I had been on track to return to work before the lumbar puncture, but this set it back yet again. Throughout all of this, my boss and other work colleagues had been keeping track of me, even coming to visit on several occasions to help raise me spirits. As I gradually returned from work all my colleagues kept an extra special eye out for me, because as I learned it had not been easy going while I was on leave and now that I was back everything could start returning to normal. So, a recurrence was definitely out of the question and everyone at work was going to make sure I behaved according to my doctor’s instructions.

There were other family and friends as well that reached out, too many to name individually. The outpouring of love and support I received was beyond anything I could have imagined. My Aunt and cousin coming down to visit me for a few days, texts back and forth with family and friends all over the world. I was even messaging with my video game internet friends who were keeping an eye on my progress and making sure I had even more people to chat with. I had so many people cheering for me that I couldn’t not feel good as I recovered.

Then to end the year there was a restructuring at work and I lost the best boss and mentor I have ever had, as well as some really great individuals. People that didn’t have to, but had taken the time to care about me. Add in a couple more MRIs and it was a shitty end to an especially craptastic year.

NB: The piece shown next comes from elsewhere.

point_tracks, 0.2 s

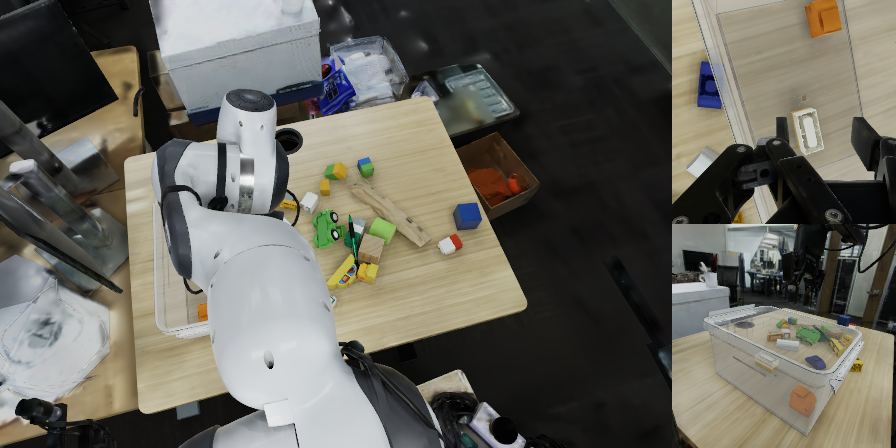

The ups and downs last year highlight that no matter how good you feel there are always the dark times. The times when everything sucks and nothing feels like it’s going to get better. But there will also be just as many bright times. Through laughter and love there are moments where everything is awesome. Since turning thirty I have done a lot of introspection on my life and what has defined me to become the person I am today. Last year I finally acknowledge, through all of this and even before it, I had some form of depression. Accepting it has done wonders for me. It sucks, there are just as many bad days as there are good days and the chronic pain I have in my joints and muscles doesn’t make it any better but accepting the depression means I can finally confront it properly. I still get anxious and depressed. I talked to a social worker, am on medication for it and have become much more open about my struggles and have a greater appreciation for anyone else going through.

I am now a very big proponent of talking it out. No matter what you are going through find time to talk to someone, anyone. Family and friends are there for you, there are anonymous helplines, work may have a program that can help you find someone to talk to. There are so many options out there, you just need to acknowledge and make the decision to ask for help. There is no shame in asking for help, absolutely none. We weren’t designed to go through life alone. We need each other to survive.

The key thing to remember that sometimes is lost in all this positive mental health is to understand that whoever you talk is also going through their own struggles. They will do their best to help you in anyway that they can, just sometimes it will be too much for even them and they need a bit of space. Talking it out must be equal parts give and take. Be strong for each other just as often as you are vulnerable. The cycle will feed into itself and you will all become stronger for it.

I am still broken. Not as broken as I was at my lowest points last year, but still a mess. The important thing though is that I know and have accepted all this and am working on not so much fixing myself but transforming myself into a better version of me. I am extremely lucky to have the family and friends that I do. There are too many to list but know that I love you all very much. Whenever you need me, I’m always here for you.